In my (quite biased) opinion triathlon is the ultimate Olympic sport, not just because kiwi athletes have enjoyed repeated success, with Hayden Wilde who won the fourth medal in Tokyo 2020 racing again in Paris 2024. With the benefit of hindsight triathlon should probably have replaced modern pentathlon when it was first introduced in Sydney 2000. That’s a story for another post.
Or four (the individual medley in swimming), seven (the heptathlon), or ten (the decathlon). Arguably you could also count the equestrian eventing as a multi-sport - dressage and show jumping are separate Olympic events, but cross country, for some reason, isn’t.
For context, my mother and brother were both competitive runners in their day, so squarely in the Athletics-is-the-only-real-sport camp
This wouldn’t be unprecedented. The only sports that have been contested at every modern Olympics are athletics, cycling, fencing, gymnastics and swimming.
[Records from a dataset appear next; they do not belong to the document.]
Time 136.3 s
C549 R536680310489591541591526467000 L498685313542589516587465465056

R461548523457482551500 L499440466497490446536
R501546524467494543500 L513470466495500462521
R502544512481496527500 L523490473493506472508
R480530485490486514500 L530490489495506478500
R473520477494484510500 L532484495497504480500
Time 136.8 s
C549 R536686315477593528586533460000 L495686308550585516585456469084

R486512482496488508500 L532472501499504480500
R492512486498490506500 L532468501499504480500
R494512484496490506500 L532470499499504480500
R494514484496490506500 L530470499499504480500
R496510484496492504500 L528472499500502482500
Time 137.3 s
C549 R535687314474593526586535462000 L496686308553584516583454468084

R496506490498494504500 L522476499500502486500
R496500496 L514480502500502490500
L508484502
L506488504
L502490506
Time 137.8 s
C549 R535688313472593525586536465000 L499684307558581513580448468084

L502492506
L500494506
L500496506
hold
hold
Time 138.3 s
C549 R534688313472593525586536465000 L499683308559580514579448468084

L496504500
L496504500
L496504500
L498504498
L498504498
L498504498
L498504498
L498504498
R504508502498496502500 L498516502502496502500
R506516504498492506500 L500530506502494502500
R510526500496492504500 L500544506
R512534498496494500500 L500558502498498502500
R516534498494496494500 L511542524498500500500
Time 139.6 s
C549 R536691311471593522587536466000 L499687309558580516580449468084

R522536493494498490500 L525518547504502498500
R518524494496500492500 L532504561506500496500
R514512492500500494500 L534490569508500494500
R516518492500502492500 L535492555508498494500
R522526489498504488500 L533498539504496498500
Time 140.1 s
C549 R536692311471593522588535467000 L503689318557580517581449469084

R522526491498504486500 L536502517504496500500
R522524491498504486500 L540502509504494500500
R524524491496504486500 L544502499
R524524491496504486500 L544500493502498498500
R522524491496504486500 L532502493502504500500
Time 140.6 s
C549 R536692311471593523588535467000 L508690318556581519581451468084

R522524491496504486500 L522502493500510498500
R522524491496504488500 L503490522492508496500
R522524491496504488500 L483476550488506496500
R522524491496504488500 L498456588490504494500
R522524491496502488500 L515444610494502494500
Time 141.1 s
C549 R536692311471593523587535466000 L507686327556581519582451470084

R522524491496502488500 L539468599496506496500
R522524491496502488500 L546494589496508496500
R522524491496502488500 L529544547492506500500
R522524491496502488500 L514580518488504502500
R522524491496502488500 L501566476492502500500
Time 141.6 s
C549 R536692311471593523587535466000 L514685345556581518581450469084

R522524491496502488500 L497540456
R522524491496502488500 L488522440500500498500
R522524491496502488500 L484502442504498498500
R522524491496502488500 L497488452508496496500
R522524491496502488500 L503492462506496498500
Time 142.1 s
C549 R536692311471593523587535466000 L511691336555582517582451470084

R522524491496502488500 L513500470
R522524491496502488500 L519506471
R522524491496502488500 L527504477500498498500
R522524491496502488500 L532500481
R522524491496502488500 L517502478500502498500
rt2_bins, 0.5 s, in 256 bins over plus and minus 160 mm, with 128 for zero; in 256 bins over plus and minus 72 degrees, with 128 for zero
There is a long list of sports that have previously featured in the Olympics but are no longer - including tug-o-war and architecture (more on the Olympic design heritage in a future post, maybe).
In 2021 the International Olympic Committee approved a change in the Olympic motto that “recognises the unifying power of sport and the importance of solidarity”. The change adds the word “together” after an em dash to “Faster, Higher, Stronger”. So, combined, the new Olympic motto is now “Citius, Altius, Fortius – Communiter”.
The individual pursuit was dropped from the Olympic cycling programme after Beijing 2008. Sarah Ulmer won the gold at Barcelona 1992. Alison Shanks finished fourth in Beijing, but was the reigning world champion in the event at the time of the London 2012 Olympics and would have been favourite to win if the event was included then.
The one exception are the individual eventing events in equestrian, which are awarded to the same athletes who compete concurrently in the teams event. That seems a nonsense - for example, imagine if the most prolific try scorer in the rugby sevens was also awarded a separate medal.
Fantastic Rowan. I hope you’re there!